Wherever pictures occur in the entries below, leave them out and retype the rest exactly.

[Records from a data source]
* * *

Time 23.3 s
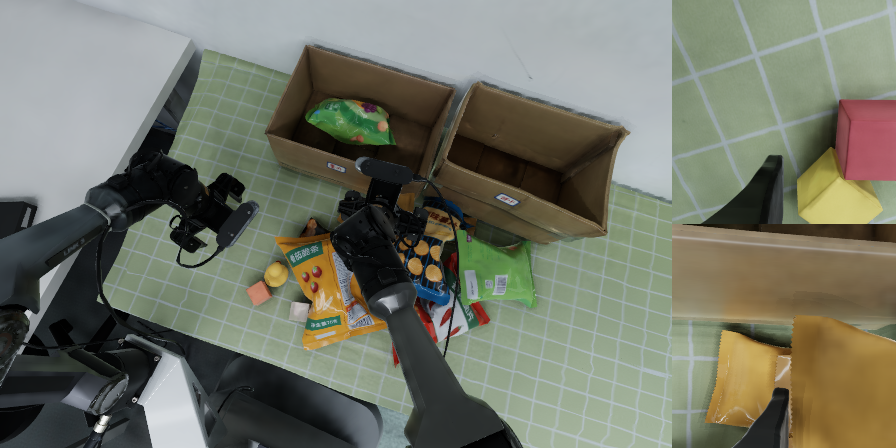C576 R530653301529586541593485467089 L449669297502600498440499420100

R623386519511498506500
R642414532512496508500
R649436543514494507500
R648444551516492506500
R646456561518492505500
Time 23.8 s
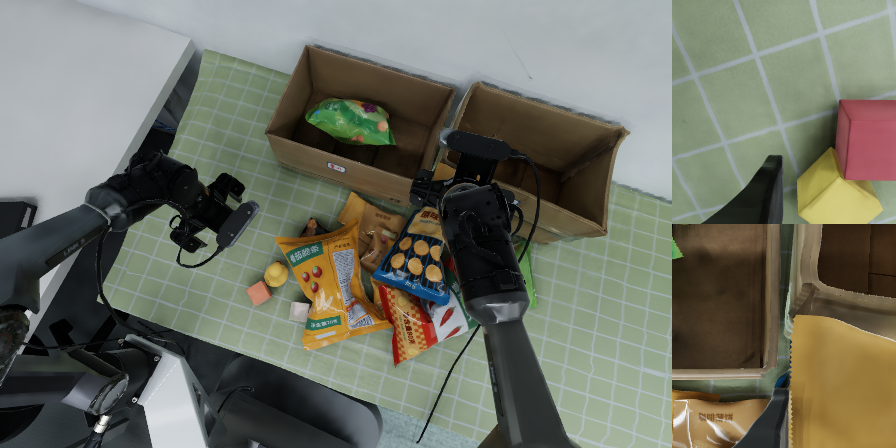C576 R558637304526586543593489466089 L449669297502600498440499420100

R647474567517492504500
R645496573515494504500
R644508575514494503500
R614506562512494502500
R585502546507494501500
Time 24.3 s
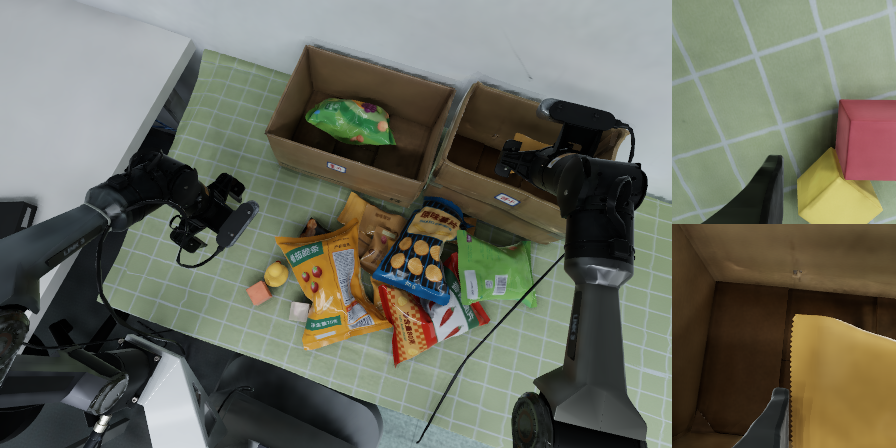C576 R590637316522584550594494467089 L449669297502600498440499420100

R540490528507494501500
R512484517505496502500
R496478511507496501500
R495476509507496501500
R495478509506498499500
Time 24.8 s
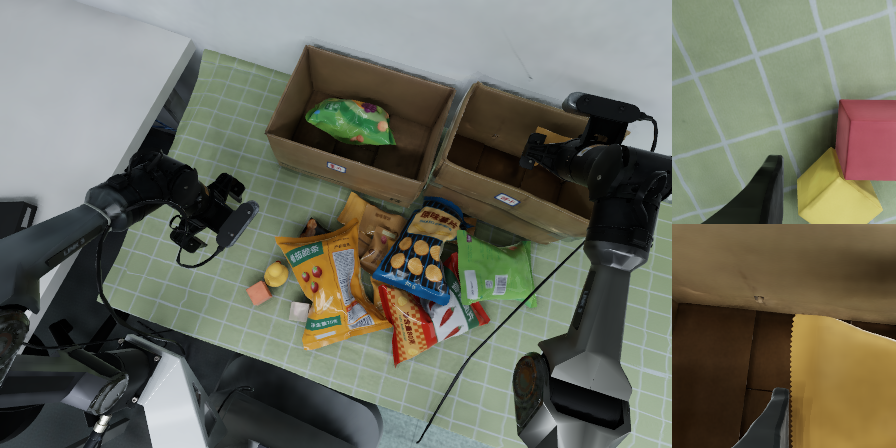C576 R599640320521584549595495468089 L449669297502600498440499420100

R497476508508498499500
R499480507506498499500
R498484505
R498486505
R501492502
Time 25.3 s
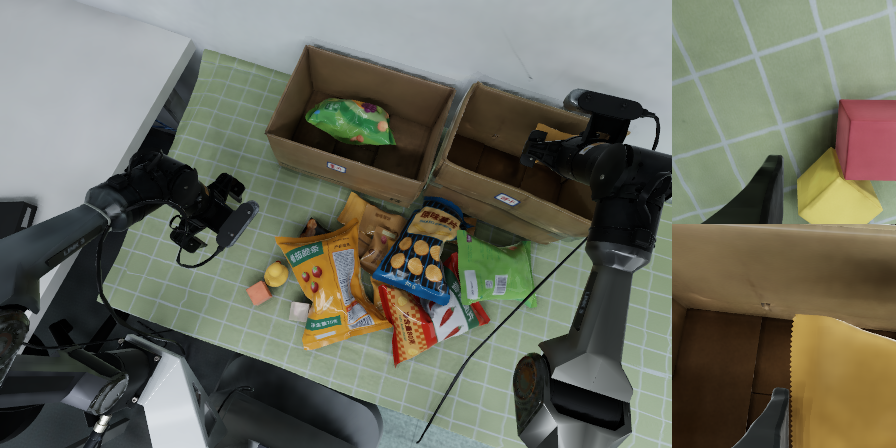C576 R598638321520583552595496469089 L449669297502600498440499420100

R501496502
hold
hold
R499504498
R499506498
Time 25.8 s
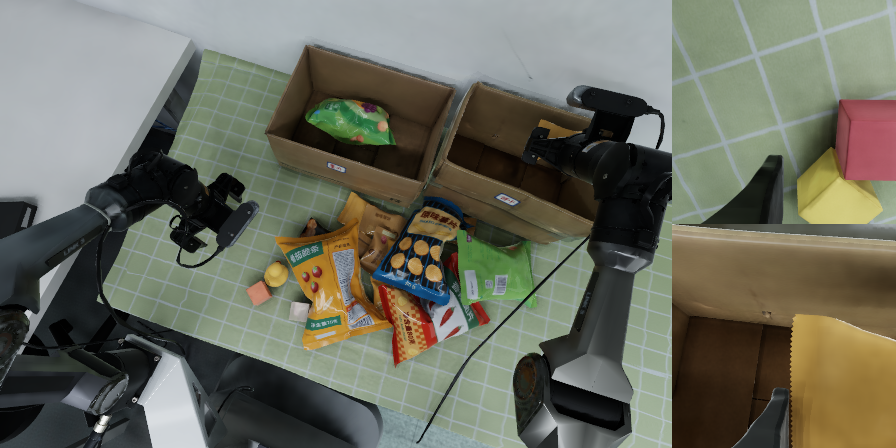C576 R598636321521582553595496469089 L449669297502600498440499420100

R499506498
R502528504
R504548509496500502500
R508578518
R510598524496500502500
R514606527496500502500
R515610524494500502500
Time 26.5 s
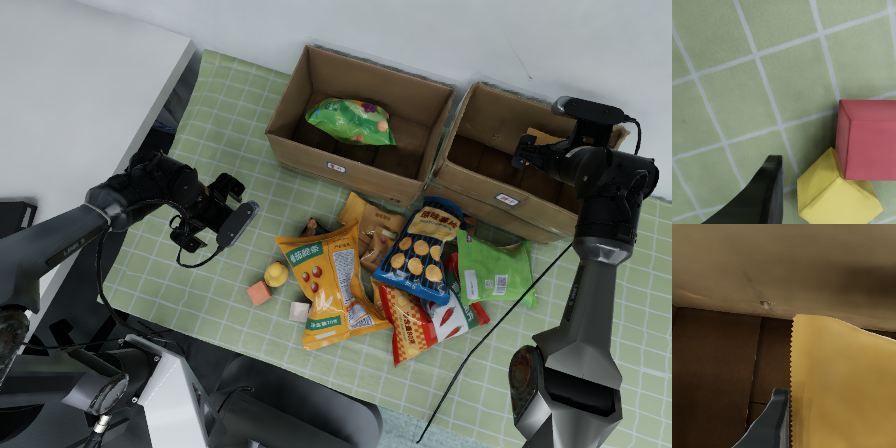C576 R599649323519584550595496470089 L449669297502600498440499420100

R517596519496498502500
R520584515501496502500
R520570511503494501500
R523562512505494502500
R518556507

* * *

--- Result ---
Time 23.3 s
C576 R530653301529586541593485467089 L449669297502600498440499420100

R623386519511498506500
R642414532512496508500
R649436543514494507500
R648444551516492506500
R646456561518492505500
Time 23.8 s
C576 R558637304526586543593489466089 L449669297502600498440499420100

R647474567517492504500
R645496573515494504500
R644508575514494503500
R614506562512494502500
R585502546507494501500
Time 24.3 s
C576 R590637316522584550594494467089 L449669297502600498440499420100

R540490528507494501500
R512484517505496502500
R496478511507496501500
R495476509507496501500
R495478509506498499500
Time 24.8 s
C576 R599640320521584549595495468089 L449669297502600498440499420100

R497476508508498499500
R499480507506498499500
R498484505
R498486505
R501492502
Time 25.3 s
C576 R598638321520583552595496469089 L449669297502600498440499420100

R501496502
hold
hold
R499504498
R499506498
Time 25.8 s
C576 R598636321521582553595496469089 L449669297502600498440499420100

R499506498
R502528504
R504548509496500502500
R508578518
R510598524496500502500
R514606527496500502500
R515610524494500502500
Time 26.5 s
C576 R599649323519584550595496470089 L449669297502600498440499420100

R517596519496498502500
R520584515501496502500
R520570511503494501500
R523562512505494502500
R518556507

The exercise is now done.